Pada anamnesis pasien menyatakan telah melakukan transfusi rutin sejak usia 4 bulan karena
diagnosis menderita Talasemia β Mayor. Talasemia β Mayor merupakan penyakit yang bersifat
genetik. Sedangkan pada keluarga pasien ditemukan adanya gejala serupa yang dapat menunjukkan
bahwa kakak kandung keluarga pasien juga memiliki Talasemia β Mayor. Hal tersebut berarti kedua
orang tua pasien memiliki gen pembawa Thalasemia atau disebut karier Talasemia β. Sehingga
kemungkinan hanya memiliki gejala-gejala ringan atau mungkin tidak bergejala sehingga tidak
dapat diketahui. Kakak pertama pasien dikatakan pada usia 5 tahun dengan diagnosis Talasemia β.

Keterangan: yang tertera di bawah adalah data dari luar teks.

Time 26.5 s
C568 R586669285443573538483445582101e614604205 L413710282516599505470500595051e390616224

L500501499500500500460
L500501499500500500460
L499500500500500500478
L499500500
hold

Gejala dan tanda Talasemia β Mayor yang dapat ditemukan pada pasien yaitu badan lemah, di mana
pasien menyatakan badan sering lemas dan mudah lelah saat beraktivitas sehingga pasien lebih
sering hanya diam di rumah dan tidak bekerja. Kondisi pasien semakin lemas karena pasien tidak
melakukan transfusi darah rutin pada tanggal 27 bulan Mei 2021. Pada pemeriksaan fisik ditemukan
konjungtiva anemis sering dijumpai pada pasien Talasemia β Mayor. Pasien juga menunjukkan
terdapat pada mulut mukosa bibir pucat, dan wajah facies cooley. Pada pasien tidak dijumpai
adanya pembesaran limpa atau splenomegali yang dapat dipalpasi. Splenomegali apabila dalam
jangka waktu yang lama dapat memperparah anemia yang dialami oleh pasien, serta menyebabkan
leukopenia serta trombositopenia. Namun, pada pasien tidak ditemukannya hasil laboratorium yang
menunjukkan leukopenia serta trombositopenia. Pada pemeriksaan penunjang didapatkan
Hemoglobin rendah, dan pada hapusan darah ditemukan tampilan eritrosit Polikromasi pada
Hipokromik-Mikrositer yang sering kali ditemukan pada pasien dengan Talasemia. Hal tersebut
kemungkinan besar dikarenakan transfusi darah rutin yang telah dilakukan pasien. Dalam kasus ini,
pasien diberikan tatalaksana berupa transfusi darah PRC per bulan. Jika terapi tersebut rutin
dilanjutkan dengan pengawasan kadar Hemoglobin dan besi yang ketat tiap 6 bulannya.
DAFTAR PUSTAKA

1. Herman, Dicky Pribadi. Pediatrik Praktis Edisi 3. Bandung. 2007.


2. Risan, Nelly Amalia, dkk. Pedoman Diagnosis dan Terapi Ilmu Kesehatan Anak. Bandung :
Ilmu kesehatan Anak UNPAD. 2005.
3. Hoffbrand,A. Kapita Selekta Hematologi. Jakarta: EGC. 2005. Robbins,dkk. Buku Ajar
Patologi. Edisi 7. Jakarta: EGC. 2007.